Corrections et nuances sur certaines formulations
- « On retient l’adresse des fonctions de la libc afin d’avoir à scanner à chaque fois cette dernière lors de l’appel » : ce n’est pas tout à fait exact — on retient les pointeurs dynamiques dans la GOT, pour éviter de scanner à chaque appel. C’est un mécanisme d’indirection + résolution dynamique.
- « On scanne toutes les versions en cherchant celle où la fonction et l’offset correspondent » : c’est une approche de brute-forçage / matching d’adresses dans la libc, mais en exploitation moderne, on préfère souvent fuiter une adresse via un info-leak (printf leak, GOT leak, format-string, heap leak), puis calculer les autres adresses via les offsets — plus fiable que le brute-force.
- La GOT / GOT.PLT est modifiable si le binaire n’a pas RELRO (ou partial RELRO) — ce n’est pas « toujours accessible » : ça dépend des protections. L’hypothèse « on est capable d’écrire dans data et arbitraire à un certain emplacement » est valable seulement dans certains contextes.
Briques de base à garder en tête
- La mémoire virtuelle + mapping ELF segments/sections est la base de la modélisation d’un binaire en mémoire. Il faut savoir quelle zone correspond à quoi (code, données, got, plt, rodata, heap, stack).

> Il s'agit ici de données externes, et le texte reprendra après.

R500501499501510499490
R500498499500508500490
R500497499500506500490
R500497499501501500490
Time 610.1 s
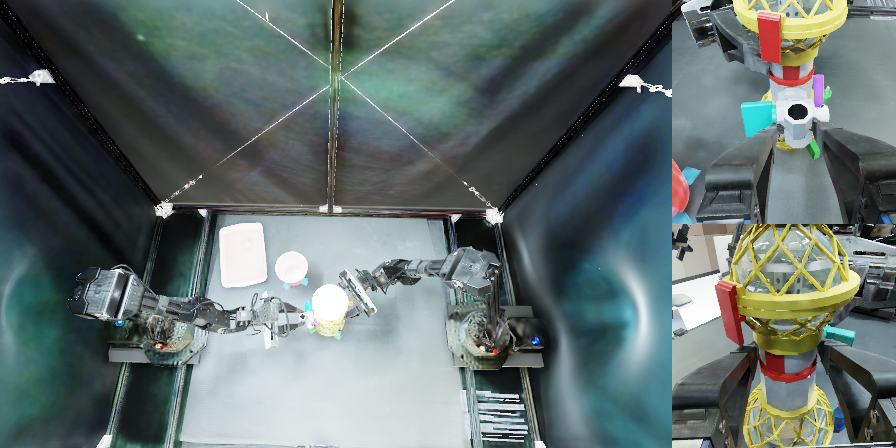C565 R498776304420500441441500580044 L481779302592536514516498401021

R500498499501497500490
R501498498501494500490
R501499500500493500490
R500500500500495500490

- Les protections mémoire + runtime (NX, ASLR, PIE, RELRO, canari) modifient fortement la surface d’attaque — il ne suffit pas d’un bug, il faut le bon contexte pour l’exploiter.
- Le linking dynamique (libc, dynlibs) via GOT/PLT est un vecteur majeur pour l’exploitation — GOT overwrite, ret2plt, ret2libc, ROP over GOT/PLT, info leaks.
- Exploiter un bug, c’est souvent combiner plusieurs techniques : overflow / write-what-where / leak / gadgets / contournement des protections — une chaîne d’actions, pas un simple bug + shellcode.